Rosa Grilo condenada a pena máxima por matar o marido

Rosa Grilo condenada a pena máxima por matar o marido

Rosa Grilo, acusada da coautoria do homicídio de Luís Grilo, foi condenada a 25 anos de prisão, depois de o Tribunal de Loures ter dado como provado que matou o marido. O amante, António Joaquim, acusado do mesmo crime, foi absolvido.

Rosa Grilo, em prisão preventiva desde setembro de 2018, foi condenada a 24 anos de prisão por homicídio, 1 ano e 10 meses por profanação de cadáver e 18 meses por posse de arma proibida. Terá ainda de pagar uma indemnização no valor de 42 mil euros ao filho, por danos não patrimoniais e fica inapta a receber a herança do marido. Na leitura da sentença, a juíza destacou uma "frieza de ânimo" demonstrada pela arguida e considerou "inverosímil" a versão apresentada sobre assaltantes angolanos.
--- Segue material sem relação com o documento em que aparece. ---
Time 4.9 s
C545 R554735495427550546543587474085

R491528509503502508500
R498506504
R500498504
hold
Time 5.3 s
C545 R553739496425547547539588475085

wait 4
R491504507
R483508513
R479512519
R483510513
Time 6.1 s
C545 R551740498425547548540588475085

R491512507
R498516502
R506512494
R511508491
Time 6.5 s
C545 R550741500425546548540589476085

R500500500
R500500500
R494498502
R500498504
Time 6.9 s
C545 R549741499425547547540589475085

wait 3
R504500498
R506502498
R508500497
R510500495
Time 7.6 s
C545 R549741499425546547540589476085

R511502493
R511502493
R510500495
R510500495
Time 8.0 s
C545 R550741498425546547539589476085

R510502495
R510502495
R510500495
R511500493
António Joaquim, em liberdade desde dezembro, foi condenado a dois anos de prisão por posse de arma proibida, com pena suspensa, tendo sido absolvido de todas as outras acusações. A coleção de armas do arguido fica agora sob a tutela do Estado. Sobre a eventual participação no homicídio de Luís Grilo, "fica instalada a dúvida", disse a juíza. O Ministério Público vai recorrer da absolvição da acusação do crime de homicídio.
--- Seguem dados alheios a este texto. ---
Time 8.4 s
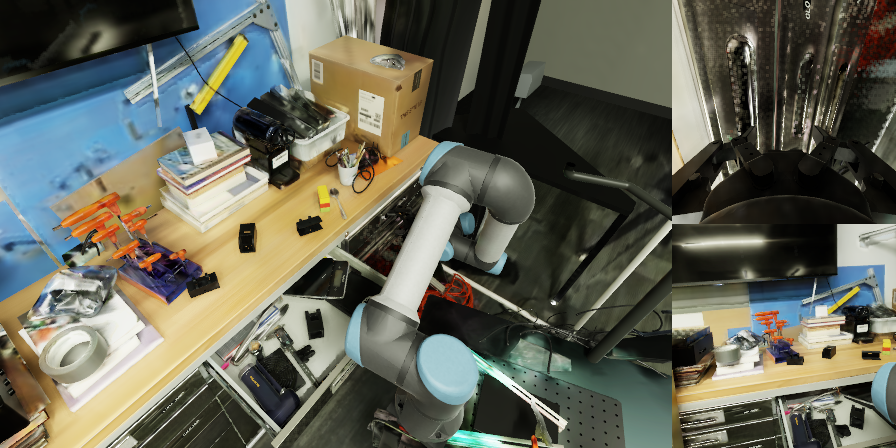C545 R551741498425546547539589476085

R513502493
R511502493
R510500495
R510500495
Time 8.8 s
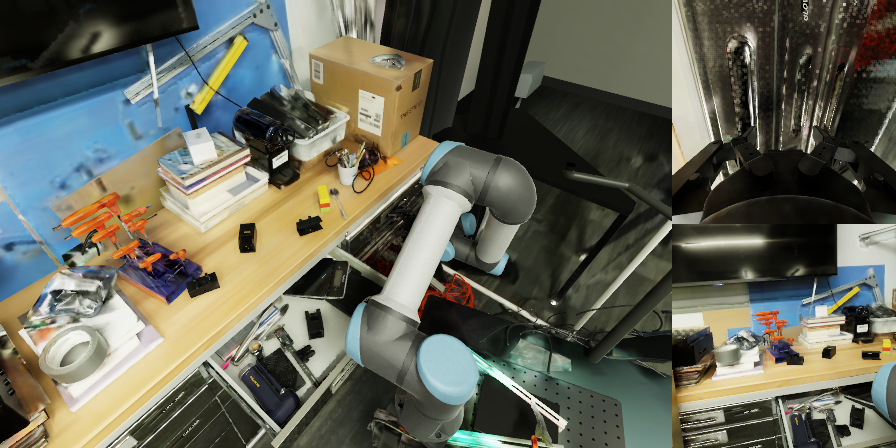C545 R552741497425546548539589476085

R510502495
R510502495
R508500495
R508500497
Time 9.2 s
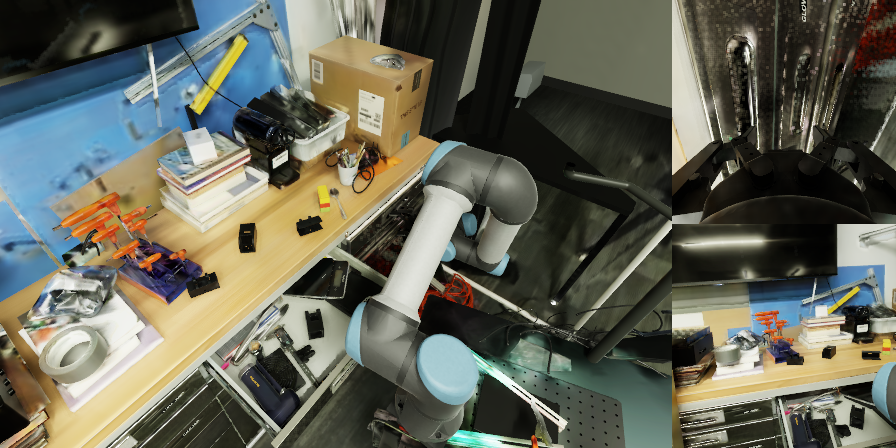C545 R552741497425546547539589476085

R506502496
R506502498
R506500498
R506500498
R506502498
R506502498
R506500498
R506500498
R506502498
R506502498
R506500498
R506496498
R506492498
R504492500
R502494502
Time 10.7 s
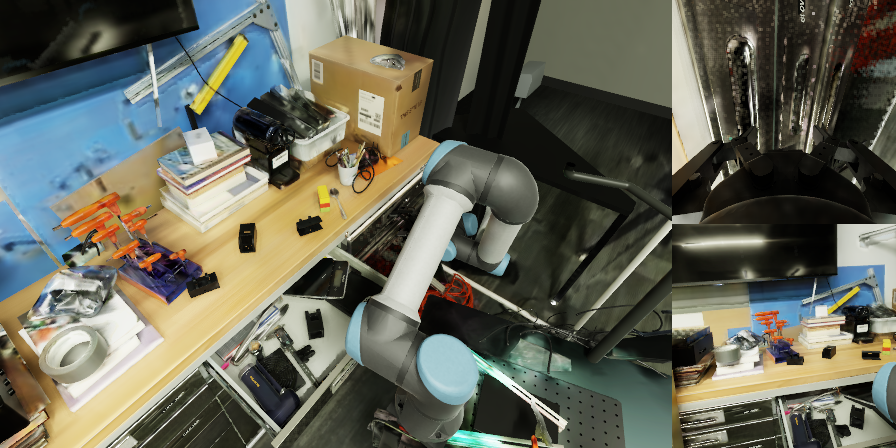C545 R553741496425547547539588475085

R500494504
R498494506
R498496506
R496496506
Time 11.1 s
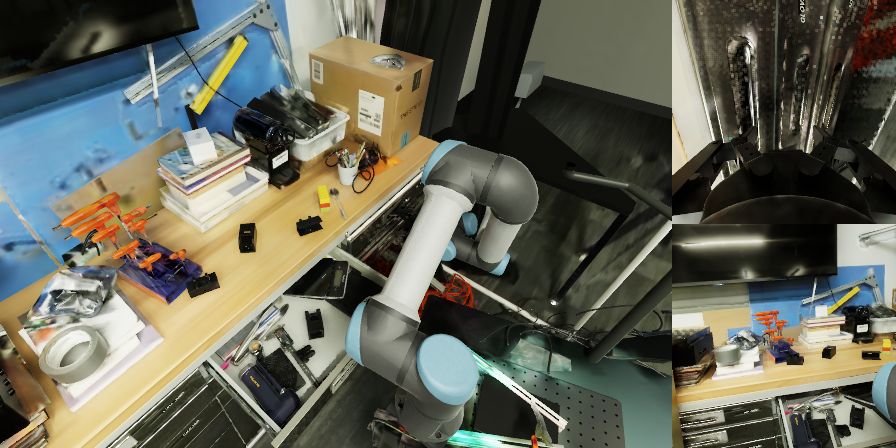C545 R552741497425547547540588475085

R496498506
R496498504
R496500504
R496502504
Ambos os arguidos estavam acusados do homicídio de Luís Grilo, em julho de 2018, na sua casa nas Cachoeiras, em Vila Franca de Xira. Na acusação, o Ministério Público atribuía a autoria do disparo a António Joaquim, na presença da amante, no momento em que a vítima dormia. O crime terá sido cometido para ambos poderem assumir a relação amorosa e beneficiarem dos bens de Luís - 500 mil euros em indemnizações de vários seguros e outros montantes depositados em contas bancárias, além da habitação.
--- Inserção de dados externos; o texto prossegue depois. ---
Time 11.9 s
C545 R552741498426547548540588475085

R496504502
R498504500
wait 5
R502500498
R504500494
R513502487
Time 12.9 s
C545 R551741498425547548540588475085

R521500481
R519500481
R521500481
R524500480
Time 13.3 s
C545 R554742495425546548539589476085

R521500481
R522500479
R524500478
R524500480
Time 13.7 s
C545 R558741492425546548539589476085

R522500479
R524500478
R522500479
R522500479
Nas alegações finais, em novembro passado, o procurador do Ministério Público Raul Farias tinha pedido a condenação dos arguidos a penas de prisão superiores a 20 anos, enquanto as defesas pediram a absolvição, apontando falhas à investigação da Polícia Judiciária.

A leitura do acórdão tinha sido adiada a 10 de janeiro, data em que o tribunal de júri (além de três juízes, foram escolhidos quatro cidadãos - jurados) procedeu à "alteração não substancial" de factos constantes da acusação do Ministério Público, e os advogados dos arguidos pediram 15 dias para se pronunciarem.